Ik was ook in het huis van het laatste avondmaal, waar, naar ik
bemerkte 76 leerlingen in de bijgebouwen sliepen. Ik wist nooit
waar ze verbleven: het was hier.
Laatste zalving van Magdalena
(Mt. 26, 6-13; Mk. 14, 3-9; Joa. 12, 2-7).
1734.
Woensdag in de Goede Week, 28 maart. –
Hedennamiddag om 4 uur vond de Pelgrim de zienster in
geestvervoering. Haar aangezicht was bedekt met bloed dat in
strepen van haar voorhoofd neergevloeid was. De band om haar
voorhoofd was met bloed doordrenkt; ook haar zijde en borst
hadden gebloed.
Hij wekte haar om het bloed van haar voorhoofd af te wissen en om
haar hoofddoek te verversen, om gepraat te voorkomen, opdat zij
niet door vreemden in die toestand verrast zou worden.
Zij ontwaakte zonder evenwel aanstonds tot het volle bewustzijn te
komen; zij was vol kinderlijke vreugd.
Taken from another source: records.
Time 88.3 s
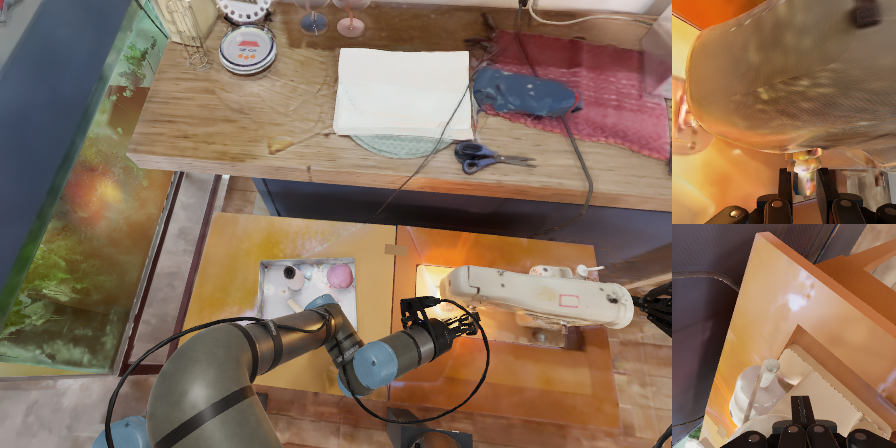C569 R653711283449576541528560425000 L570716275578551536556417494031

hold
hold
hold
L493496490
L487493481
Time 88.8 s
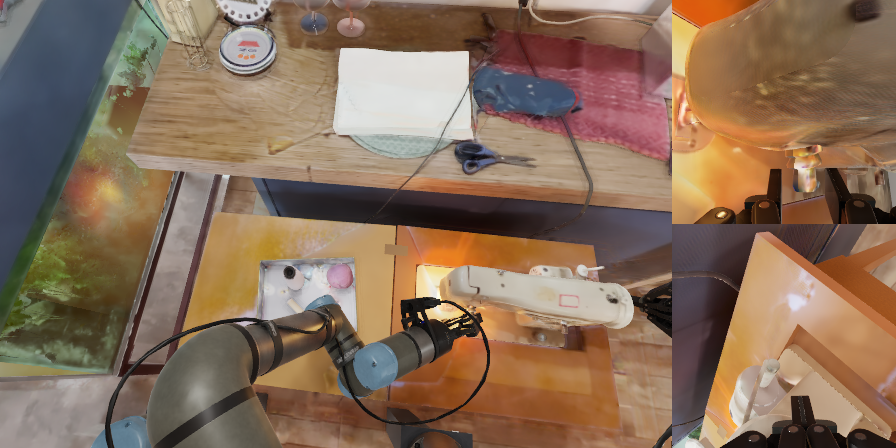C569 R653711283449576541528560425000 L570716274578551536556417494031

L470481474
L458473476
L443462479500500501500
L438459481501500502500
Zonder zich rekenschap van
tijd en omgeving te geven, zei ze als een kind dat zich haastig
verontschuldigt:
“Ik bloed niet; zij hebben in Simons huis een lammetje geslacht
en ik heb er bij geholpen. De Heer is nu bij Lazarus en Hij
onderricht de leerlingen. Judas heeft alle nodige inkopen
voor de maaltijd gedaan en de beurs eens wijd geopend.
Magdalena is naar Jeruzalem zalf gaan kopen.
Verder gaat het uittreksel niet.